Questa lotta dell’autocoscienza con la vita e contro la vita è una lotta destinata al fallimento perché, riprendendo Hegel, l’autocoscienza riesce nel proprio tentativo di affermare se stessa contro la vita, quanto più tende a perdere la sua stessa vita. Non esiste un “altro”, fenomenologicamente parlando, perché questo altro è già nell’autocoscienza, è IN me. Nel rapporto con la vita bisogna che l’autocoscienza arrivi a sdoppiarsi in se stessa, e cioè a scoprire che l’altro è già qui. Ingaggia una lotta, ma non con la vita, bensì con l’altro per la vita e per la morte. Questa lotta, che Hegel chiamerà “lotta per il riconoscimento”, quello che non deve accadere è la morte fisica. Deve esserci invece la paura, la minaccia della morte fisica, una pulsione che paradossalmente ha un che di vitale. Io voglio sopravvivere per “dominarti”, per “mangiare” un pezzetto di te.

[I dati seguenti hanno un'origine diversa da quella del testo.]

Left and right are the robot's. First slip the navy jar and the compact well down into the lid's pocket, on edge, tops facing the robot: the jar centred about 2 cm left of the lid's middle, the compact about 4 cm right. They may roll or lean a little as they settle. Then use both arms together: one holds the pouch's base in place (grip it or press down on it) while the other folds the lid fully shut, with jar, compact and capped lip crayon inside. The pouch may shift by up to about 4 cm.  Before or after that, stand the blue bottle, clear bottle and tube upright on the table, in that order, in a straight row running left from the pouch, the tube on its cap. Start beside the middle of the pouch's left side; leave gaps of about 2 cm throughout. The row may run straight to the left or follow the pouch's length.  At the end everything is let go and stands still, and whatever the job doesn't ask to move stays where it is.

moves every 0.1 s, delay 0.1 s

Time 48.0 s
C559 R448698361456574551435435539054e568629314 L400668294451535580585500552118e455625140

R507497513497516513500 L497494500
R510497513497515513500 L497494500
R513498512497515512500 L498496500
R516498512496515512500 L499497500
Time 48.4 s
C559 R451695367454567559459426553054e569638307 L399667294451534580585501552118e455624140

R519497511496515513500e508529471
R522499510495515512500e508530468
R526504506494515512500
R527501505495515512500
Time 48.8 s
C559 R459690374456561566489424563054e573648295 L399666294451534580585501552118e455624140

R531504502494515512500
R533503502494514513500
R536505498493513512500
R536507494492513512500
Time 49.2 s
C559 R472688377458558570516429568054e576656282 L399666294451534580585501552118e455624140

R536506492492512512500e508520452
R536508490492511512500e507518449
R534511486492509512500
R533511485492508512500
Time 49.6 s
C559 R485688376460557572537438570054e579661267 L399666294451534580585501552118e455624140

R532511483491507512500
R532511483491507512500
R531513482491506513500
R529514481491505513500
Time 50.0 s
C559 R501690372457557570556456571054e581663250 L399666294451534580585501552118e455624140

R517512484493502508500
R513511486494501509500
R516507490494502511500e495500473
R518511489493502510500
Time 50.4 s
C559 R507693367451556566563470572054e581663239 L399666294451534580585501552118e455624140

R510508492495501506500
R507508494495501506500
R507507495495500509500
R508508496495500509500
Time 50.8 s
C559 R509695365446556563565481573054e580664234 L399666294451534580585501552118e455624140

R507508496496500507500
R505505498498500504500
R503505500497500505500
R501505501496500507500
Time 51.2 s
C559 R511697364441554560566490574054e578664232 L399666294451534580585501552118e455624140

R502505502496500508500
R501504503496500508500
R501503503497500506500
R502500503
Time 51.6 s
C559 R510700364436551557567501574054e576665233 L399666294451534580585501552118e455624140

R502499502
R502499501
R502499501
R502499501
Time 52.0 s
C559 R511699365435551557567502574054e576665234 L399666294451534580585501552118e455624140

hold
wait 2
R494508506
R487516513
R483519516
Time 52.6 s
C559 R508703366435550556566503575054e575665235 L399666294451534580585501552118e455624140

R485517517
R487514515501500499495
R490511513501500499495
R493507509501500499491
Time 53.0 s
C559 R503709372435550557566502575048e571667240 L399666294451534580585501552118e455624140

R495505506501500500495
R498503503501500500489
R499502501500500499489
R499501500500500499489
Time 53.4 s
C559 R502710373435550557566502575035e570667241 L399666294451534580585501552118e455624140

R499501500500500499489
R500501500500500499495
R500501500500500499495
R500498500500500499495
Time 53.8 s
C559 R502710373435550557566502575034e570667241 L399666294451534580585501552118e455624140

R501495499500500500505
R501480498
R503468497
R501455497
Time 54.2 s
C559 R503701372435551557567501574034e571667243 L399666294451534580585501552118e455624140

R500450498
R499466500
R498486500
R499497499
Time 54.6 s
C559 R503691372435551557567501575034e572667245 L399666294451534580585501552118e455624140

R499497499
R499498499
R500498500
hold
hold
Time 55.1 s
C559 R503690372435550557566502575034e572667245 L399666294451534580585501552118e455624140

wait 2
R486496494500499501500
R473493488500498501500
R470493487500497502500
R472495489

Questo meccanismo è di tipo antropogenetico, cioè il Desiderio dell’uomo è sempre il Desiderio dell’altro, come sottolinea anche Lacan. Questa è la radice del legame sociale: noi siamo in mezzo agli altri perché supponiamo che abbiano qualcosa dell’oggetto che a me manca. La questione del legame può essere tematizzata in due maniere. La prima accezione di questa teorizzazione è quindi mimetica, noi imitiamo ciò che l’altro mette in campo come oggetto del Desiderio, perché l’oggetto è desiderabile proprio per il fatto che non è mio e che voglio possederlo. La seconda accezione è propriamente dialettica: il desiderio dell’uomo è il desiderio dell’altro, perché il desiderio desidera essere desiderato dal desiderio dell’altro come desiderio desiderante. In questo circolo nasce il desiderio d’amore. Ma proprio perché questa Aufhebung, che è nientemeno che la Vita stessa, anche il Desiderio inciampa sull’impossibilità di trovare un limite nell’Assoluto: essendo la soggettivazione un processo proiettato in avanti, sarà sempre impossibile fare Uno con l’Altro. È per tal motivo che in termini provocatori Lacan affermava “non c’è rapporto sessuale”, perché è un godimento autoriferito.